Ero riuscita a farti innamorare della neve, della montagna, e tu mi avevi fatto scoprire la bellezza del mare, delle isole sperdute nell’Oceano Pacifico. Avevamo girato il mondo, senza mai pianificare nulla, semplicemente presentandoci in aeroporto o in stazione e acquistando i biglietti all’ultimo momento. Eravamo state in tutte le capitali europee, avevamo assaggiato il cibo tipico di metà paesi dell’Asia, ci eravamo bruciate la pelle nei deserti africani e avevamo nuotato nelle acque cristalline del Centro America. Avevamo conosciuto persone da ogni parte del mondo, avevamo imparato parole in lingue e dialetti di cui non sapevamo nemmeno l’esistenza e vestito abiti tipici di tutte le forme e i colori. Ma ovunque andassimo il nostro posto del cuore era rimasto Castel San Pietro, a Verona, la tua città.
Mi avevi portata quassù in occasione del nostro primo anniversario di matrimonio. Eravamo solo io, te, due calici e una bottiglia di vino. E un mazzo di rose rosse, il fiore scontato ma anche l’unico che ti piacesse. Poi ci eravamo tornate ogni anno, per otto anni. Sempre insieme, sempre noi due.
Respiro a fondo e mi perdo a guardare la città sotto di me.
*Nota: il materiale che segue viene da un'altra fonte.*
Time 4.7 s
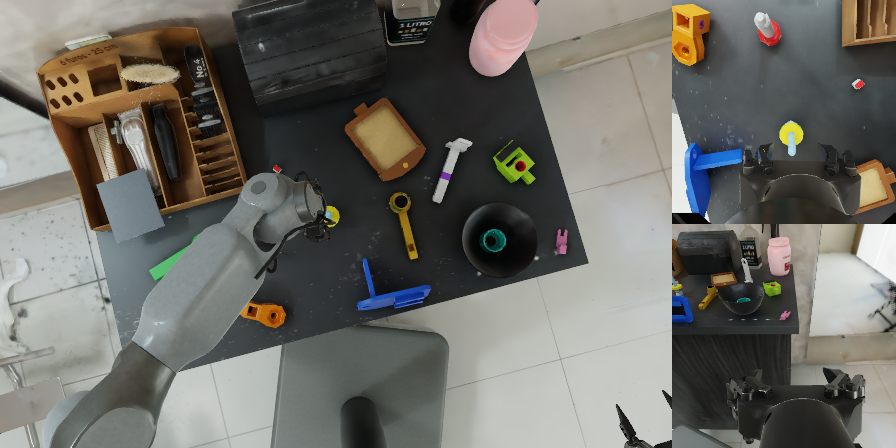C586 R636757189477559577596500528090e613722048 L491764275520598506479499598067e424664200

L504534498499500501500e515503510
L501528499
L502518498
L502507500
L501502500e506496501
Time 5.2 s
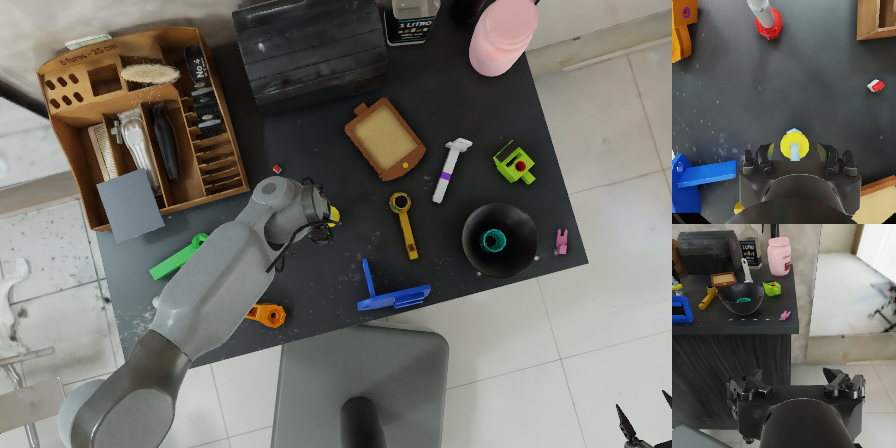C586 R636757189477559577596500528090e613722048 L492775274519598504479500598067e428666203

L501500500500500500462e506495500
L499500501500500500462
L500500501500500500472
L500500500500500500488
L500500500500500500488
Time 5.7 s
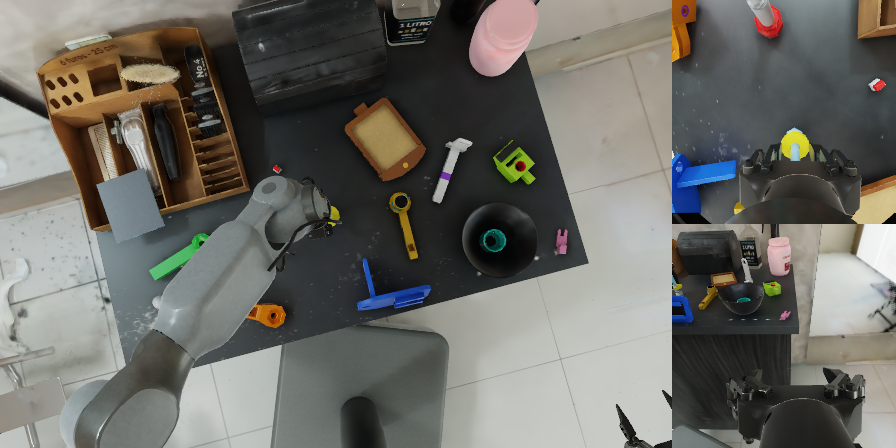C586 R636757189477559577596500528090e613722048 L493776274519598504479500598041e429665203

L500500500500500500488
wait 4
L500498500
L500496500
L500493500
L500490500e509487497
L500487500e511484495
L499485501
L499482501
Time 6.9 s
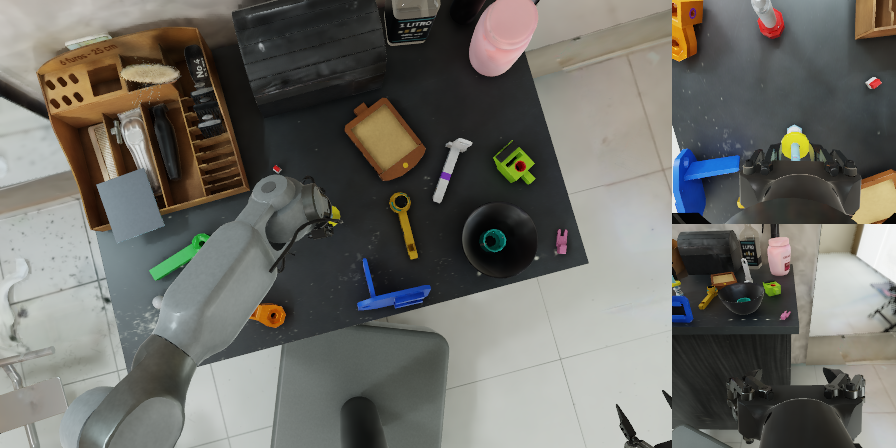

I lampioni si stanno accendendo lentamente, Verona si sta illuminando trasformandosi in una città magica, la tua città magica. È come se pensando a te quello che c’è di negativo nella vita scompaia, il buio che ormai riempie la mia esistenza si riempie di luce quando mi parlano di te. Tu hai riempito di luce dieci anni della mia vita, abbiamo passato 3287 giorni, 78888 ore insieme. Penso che il destino abbia giocato con noi dall’inizio alla fine, facendoci conoscere il primo d’aprile e portandoti via da me lo stesso giorno di nove anni dopo. E oggi, primo d’aprile, sono qua, al nostro posto, che guardo il cielo per cercare te.
È un anno che spero di incontrarti in un sogno e al mio risveglio di trovarti accanto a me. Un anno che cerco il tuo profumo negli armadi e che ho smesso di viaggiare perché senza te non mi ricordo più come si fa. È un anno che il tumore ti ha portata via, un anno che vivo di ricordi, ma so che è arrivato il momento di lasciarti andare perché tu continuerai a vivere in me in eterno. Sei la mia anima gemella, lo eri prima di incontrarci e lo resterai sempre, ma non posso più ballare sul filo di un ricordo.
Devo andare avanti.
Sarai sempre con me Ester ed è per questo che ho il tuo nome tatuato addosso, perché sei stata e sarai la persona più importante della mia vita.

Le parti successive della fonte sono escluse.